Source: De Jong et al (2017)

What this means is that the efficiency of, and hence the return on, (public) investment is low. Therefore, the mantra that public investment will pay for itself does not seem to hold in the Italian case. As discussed in depth in Bank of Italy (2012), as long as the origins of such small returns are not identified and corrected, the public investment lever will remain short and ineffective. These origins can include poor selection of projects – due to bad political practices in the best case, and corruption in the worst case – poor project implementation, and bureaucratic hurdles that prevent project completion, just to mention a few. These factors are found to be particularly relevant when exploiting cross-regional heterogeneity in Italy (Fiorino et al, 2012).

The findings of OECD (2017) seem to resonate with these results. In particular, they show how Italy positively stands out among advanced economies in the short-term impact of investment, when this is combined with structural reforms.

Supporting structural reforms as a more likely way to foster a growth acceleration than an investment boost is also a recent analysis by Peruzzi and Terzi (2018). In particular, we show how a sudden investment ramp-up (public and private) is the least likely way to spark a growth acceleration, meant as a positive structural break in long-term growth. As a matter of fact, all the growth accelerations observed in Europe over the past few decades were preceded by significant structural reforms and none by a sharp ramp-up in investment.

From a political economy perspective, the likely reason for this Italian obsession with deficit-financed public investment is that it postpones hard choices. Everybody can agree with more investment, especially when it is debt-financed, as it does not unsettle vested interests. This is particularly true in a low-interest environment where the risk of a sovereign debt crisis is perceived as muted.

This column does not suggest that public investment should be demonised. However, it aims to propose a more optimal timing of economic policy.
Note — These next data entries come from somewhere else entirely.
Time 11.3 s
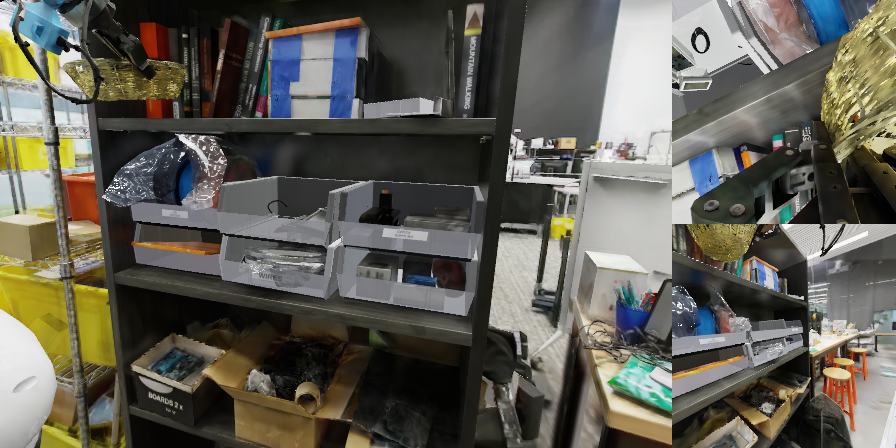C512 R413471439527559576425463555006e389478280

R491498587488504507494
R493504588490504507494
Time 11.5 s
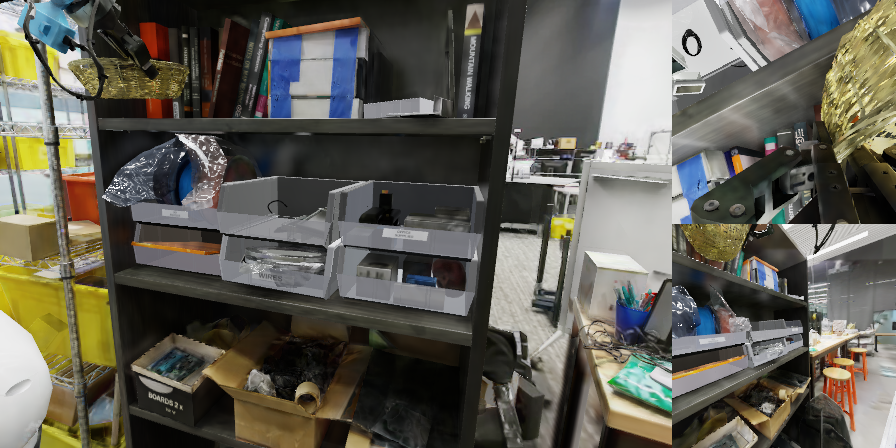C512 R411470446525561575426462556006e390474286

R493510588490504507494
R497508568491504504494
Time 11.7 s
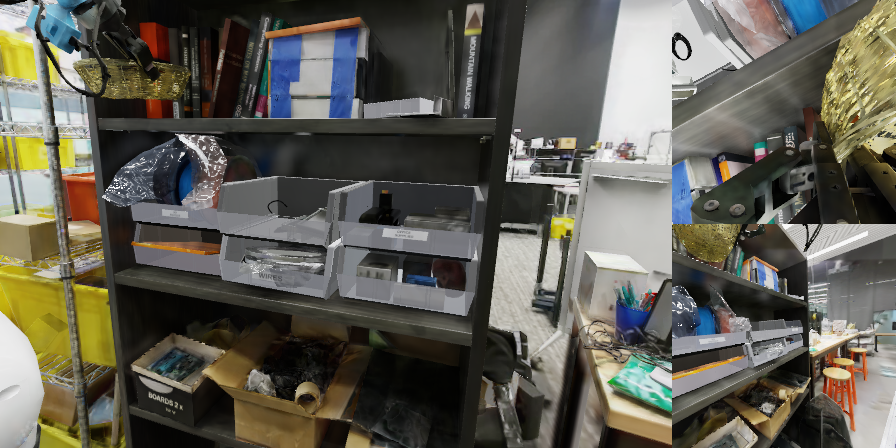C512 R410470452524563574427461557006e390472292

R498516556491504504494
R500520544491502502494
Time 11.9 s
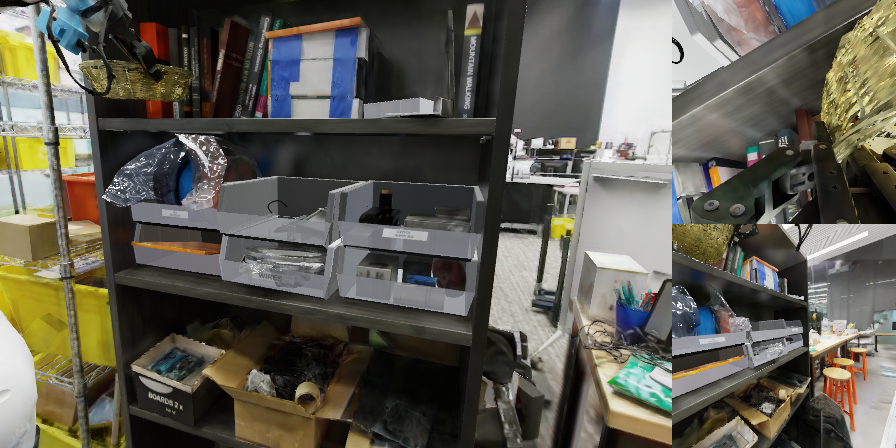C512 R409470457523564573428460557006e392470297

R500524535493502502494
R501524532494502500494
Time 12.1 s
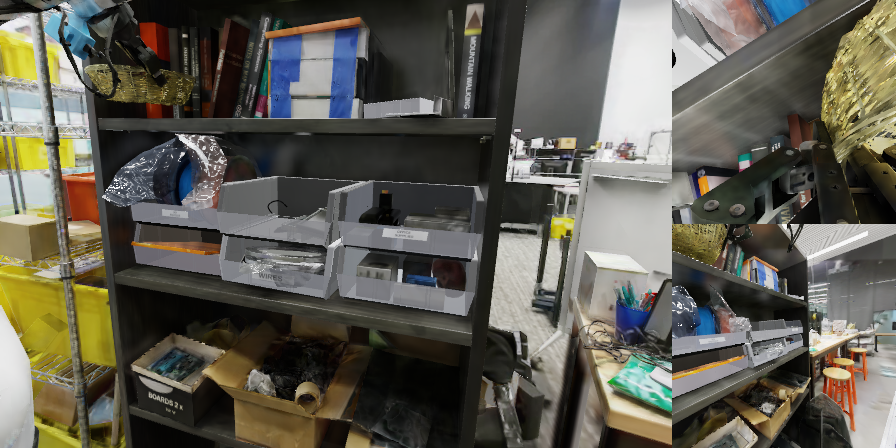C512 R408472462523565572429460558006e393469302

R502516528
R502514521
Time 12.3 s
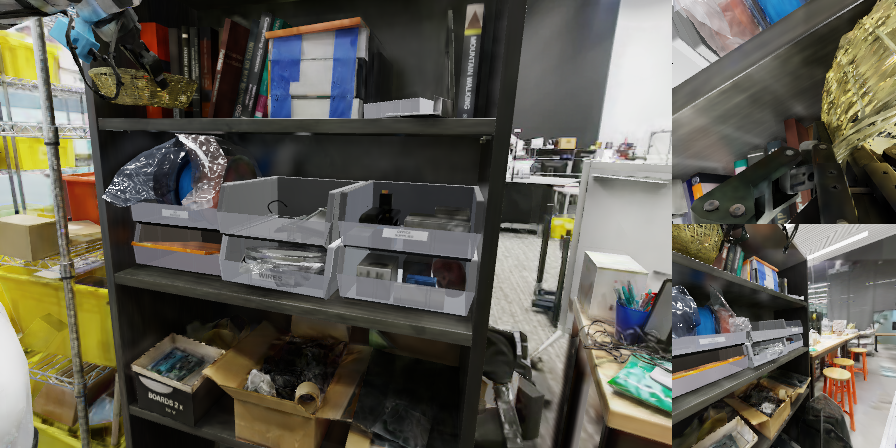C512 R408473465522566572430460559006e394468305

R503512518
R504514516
Identifying country-specific bottlenecks that curtail investment selection and efficiency should take priority, and actions should be taken on this front in the form of structural/public sector reforms[1]. This will increase the return on public investment. Ideally, at the same time, one could restructure the overall composition of public expenditure to open up fiscal space for investment spending[2]. Once that is done, the public investment lever should be used, exploiting the (now-enlarged) multiplier effects.

In the words of former IMF official Carlo Cottarelli, it is more useful to understand how to spend better, before spending more.

 

Bibliography

Bank of Italy (2011), “L’efficienza della spesa per infrastrutture”, Workshops and Conferences Proceedings, vol. 10.
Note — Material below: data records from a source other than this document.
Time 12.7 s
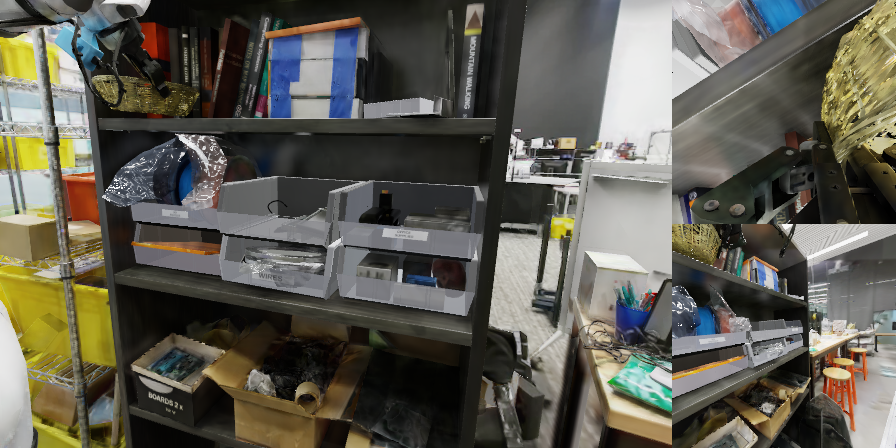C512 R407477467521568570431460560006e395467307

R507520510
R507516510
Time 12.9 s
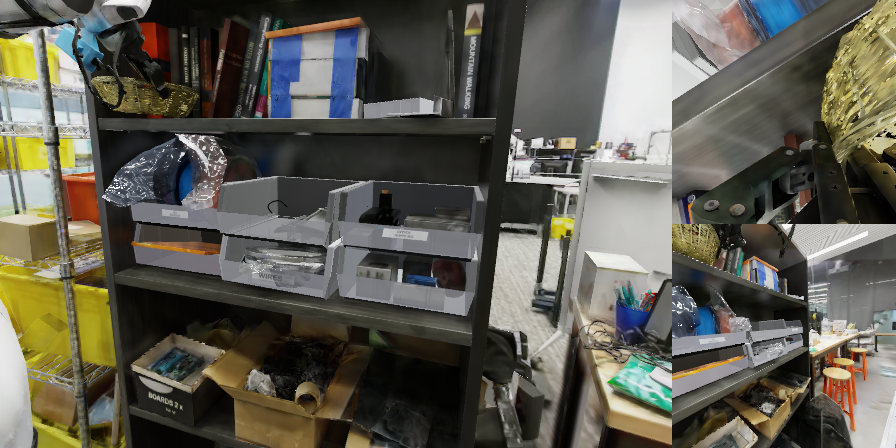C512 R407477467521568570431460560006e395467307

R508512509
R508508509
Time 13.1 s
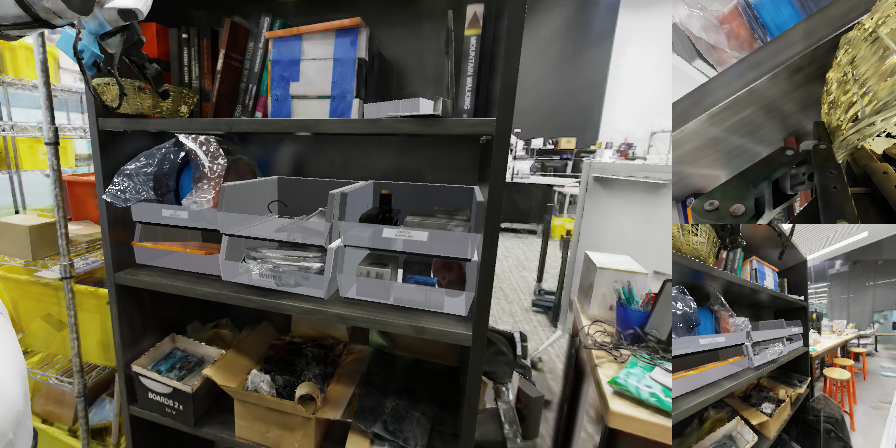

De Jong, J., Ferdinandusse, M., Funda, J., Vetlov, I. (2017), “The effect of public investment in Europe: a model-based assessment”, ECB Working Paper Series 2021.

Fiorino, N., Galli, E., Petrarca, I. (2012), “Corruption and growth: evidence from the Italian regions”, European Journal of Government and Economics, Vol. 1, issue 2.
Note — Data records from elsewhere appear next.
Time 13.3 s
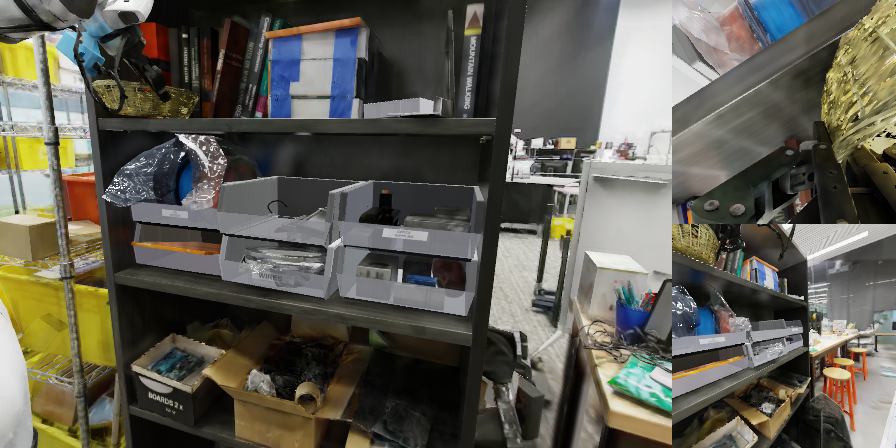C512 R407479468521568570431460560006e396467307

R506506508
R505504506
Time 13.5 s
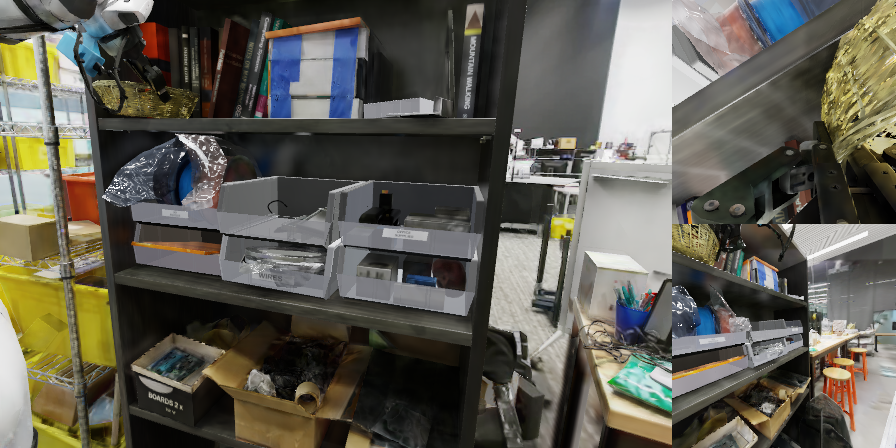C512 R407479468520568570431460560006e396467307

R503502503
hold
IMF (2014), “Is it time for an infrastructure push? The macroeconomic effect of public investment”, IMF World Economic Outlook.

IMF (2015), “Making public investment more efficient”, IMF Staff Report.

OECD (2017), “Using the fiscal levers to escape the low-growth trap”, OECD Economic Outlook, Vol. 2016, Issue 2.

Peruzzi, M., Terzi, A. (2018), “Growth acceleration strategies”, Harvard CID Working Paper Series 91.

[1] Even from a strict Keynesian demand-side standpoint, increasing the efficiency of project selection in good times implies that the latter can then be quickly activated during downturns.

[2] For more on this, see Roberto Perotti’s insightful book ‘Status Quo’.

About the authors

  • Alessio Terzi

    Alessio Terzi, an Italian citizen, joined Bruegel in October 2013. Prior to this, Alessio was a Research Analyst in the EMU governance division of the European Central Bank. He has also worked for the macroeconomic forecasting unit of DG ECFIN (European Commission), the Scottish Parliament’s Financial Scrutiny Unit, and BMI Research (Fitch group), a country risk and forecasting firm in the City of London, where he was a Europe Analyst.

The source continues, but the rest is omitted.